Wer mehr von Blunier im Umfeld von Operette und Walzer hören will, hat dazu schon bald wieder Gelegenheit. Am 28. Februar dirigiert er in der Duisburger Mercatorhalle das WDR Rundfunkorchester; das Programm zum Thema "Musik und Wirtschaft" sieht unter anderem den "Dividenden-Walzer" von Johann Strauss vor.

Von Guido Krawinkel

Beethovens Neunte Symphonie gehört in Bonn zum Jahreswechsel fest dazu. Traditionell nimmt sich Heribert Beissels mit seinen Ensembles Chur Cölnischer Chor und Klassische Philharmonie Beethovens Magnum Opus an und auch dieses Mal ließ er die Konzertbesucher in der voll besetzten Beethovenhalle nicht ohne ein erlesenes Musikerlebnis nach Hause gehen.

Die Klassische Philharmonie zeigte einmal mehr, dass sie ein durch und durch solides Orchester ist, das von Beissel mit starker Hand geführt wird. So saß auch dieses Mal jedes Detail mit bemerkenswerter Präzision, angefangen vom allmählich aus einem scheinbaren Chaos entwachsenen Beginn des Kopfsatzes bis hin zum hymnischen Finale.

Hier machte nicht nur der ausgewogen klingende Chor Freude, auch das aus Cordula Berner (Sopran), Evelyn Krahe (Alt), Klaus Schneider (Tenor) und Sungkon Kim (Bass) bestehende Solistenquartett zeigte sich beim Schlusschor über Schillers Ode an die Freude" von seiner besten Seite.

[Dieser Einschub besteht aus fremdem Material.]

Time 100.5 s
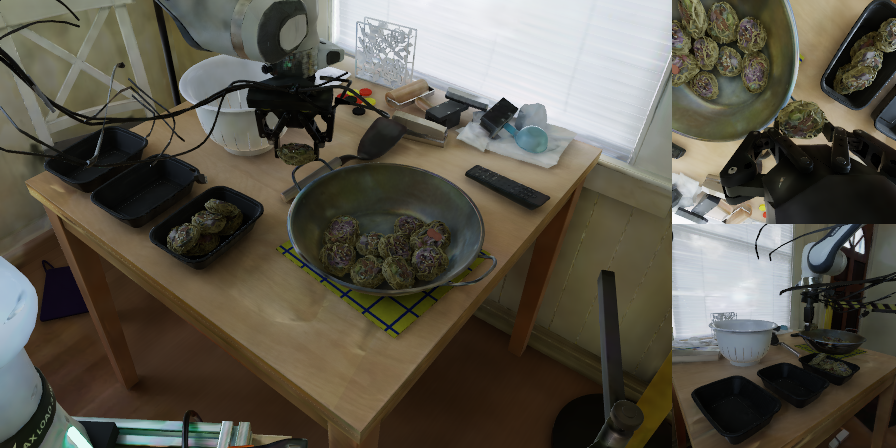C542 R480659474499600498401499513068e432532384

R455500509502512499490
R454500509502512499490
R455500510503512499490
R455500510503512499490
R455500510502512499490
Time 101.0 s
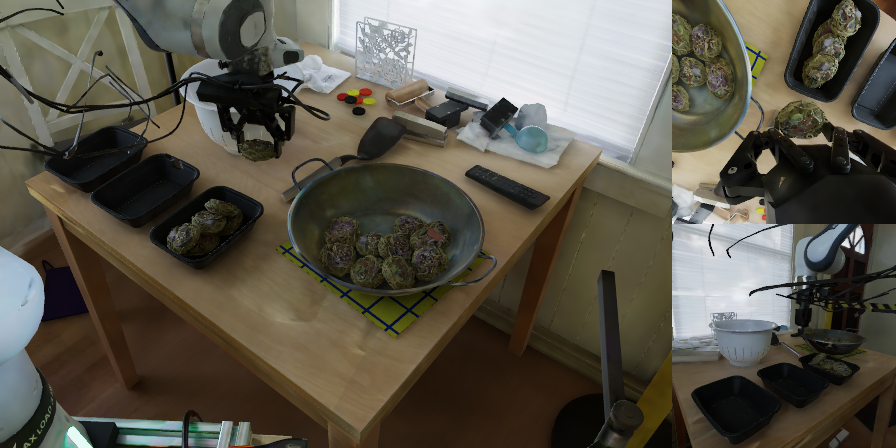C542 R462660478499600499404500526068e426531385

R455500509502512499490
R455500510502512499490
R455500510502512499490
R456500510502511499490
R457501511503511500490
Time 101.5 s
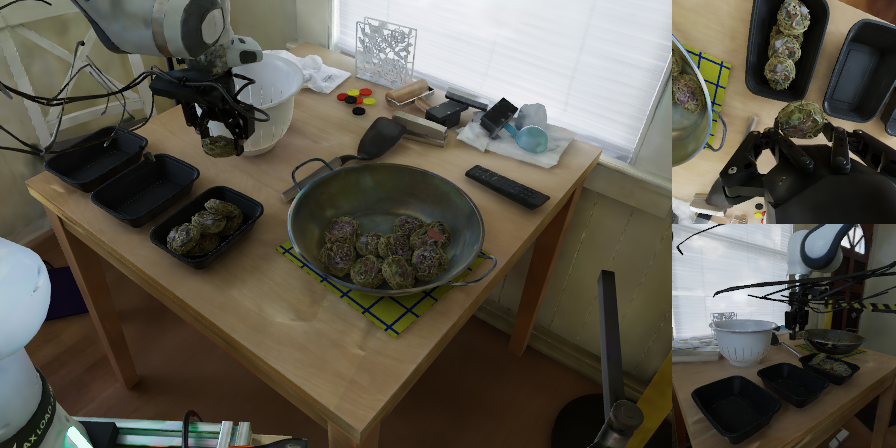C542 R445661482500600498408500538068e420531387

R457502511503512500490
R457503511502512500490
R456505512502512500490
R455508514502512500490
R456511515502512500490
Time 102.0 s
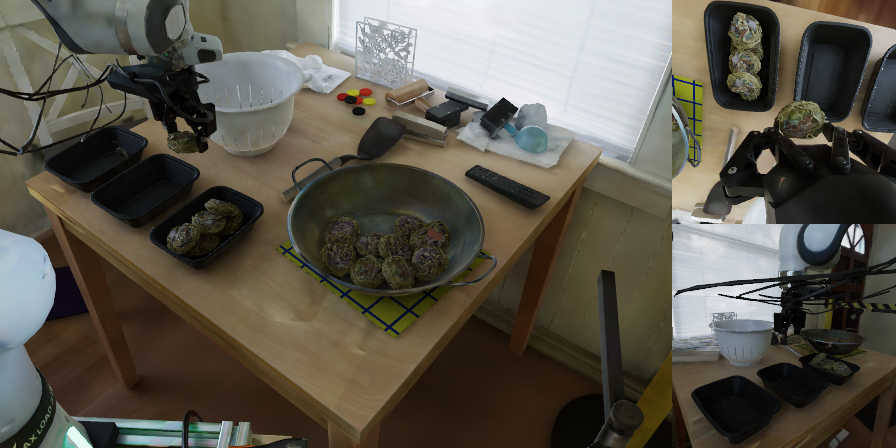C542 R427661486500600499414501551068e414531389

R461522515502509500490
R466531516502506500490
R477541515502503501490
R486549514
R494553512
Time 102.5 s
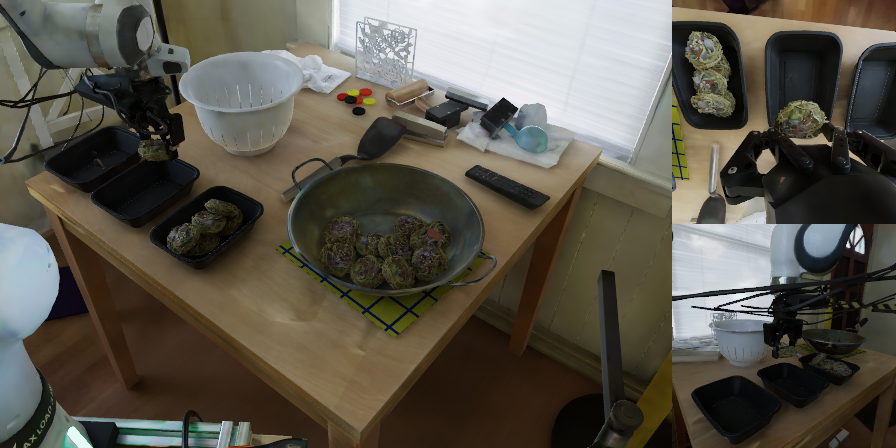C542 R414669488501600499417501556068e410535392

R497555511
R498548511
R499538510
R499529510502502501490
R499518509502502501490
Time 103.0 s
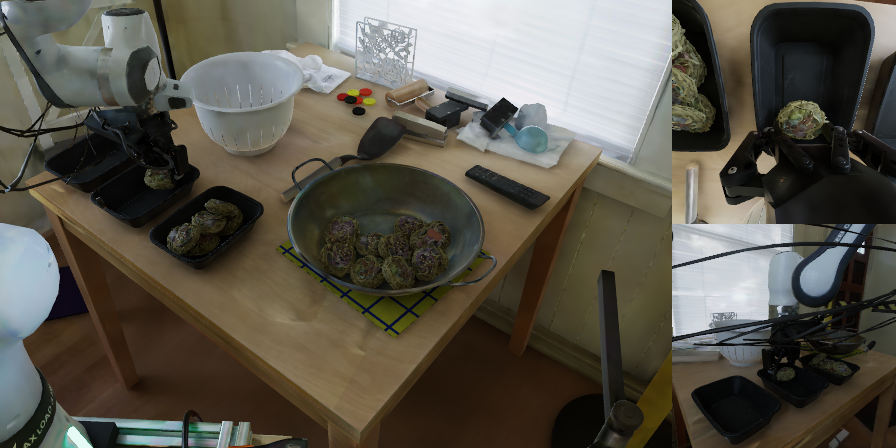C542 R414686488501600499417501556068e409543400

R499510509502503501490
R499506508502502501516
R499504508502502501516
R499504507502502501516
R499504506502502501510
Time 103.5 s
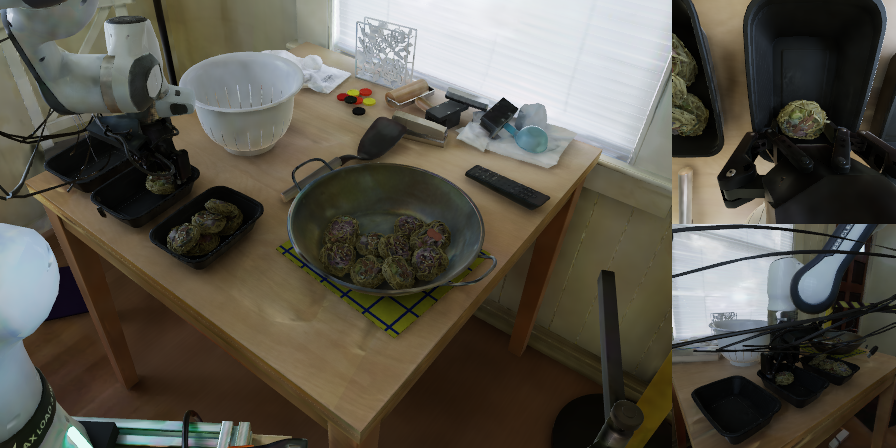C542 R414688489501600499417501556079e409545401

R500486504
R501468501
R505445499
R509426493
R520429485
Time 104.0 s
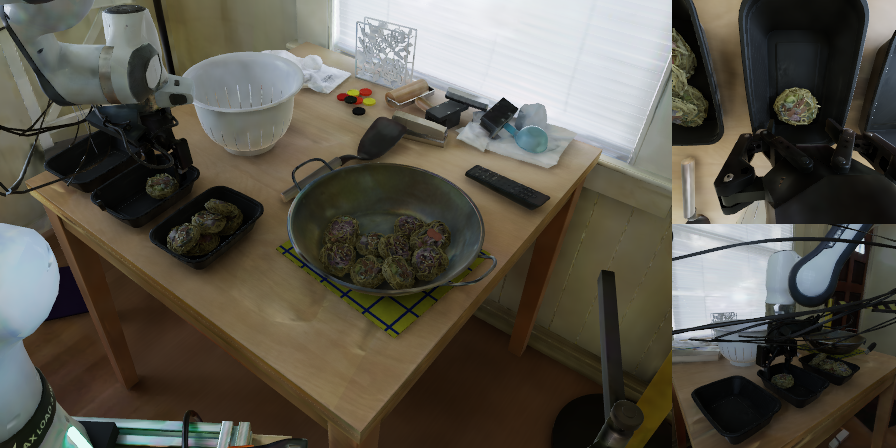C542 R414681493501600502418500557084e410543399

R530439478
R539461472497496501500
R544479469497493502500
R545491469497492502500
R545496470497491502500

Begonnen hatte der Neujahrsabend mit einer etwas steifen Ouvertüre von Idomeneo von Mozart. Zu sehr musizierte man auf Sicherheit, zu wenig kam der Schwung dieser Musik zum Tragen. Dafür entschädigten die subtilen Klangfarben, die man dem Schicksalslied op.

54 von Brahms entlockte. Hier zeigten sowohl Chor als auch das Orchester eine reichhaltige Kunst der Differenzierung.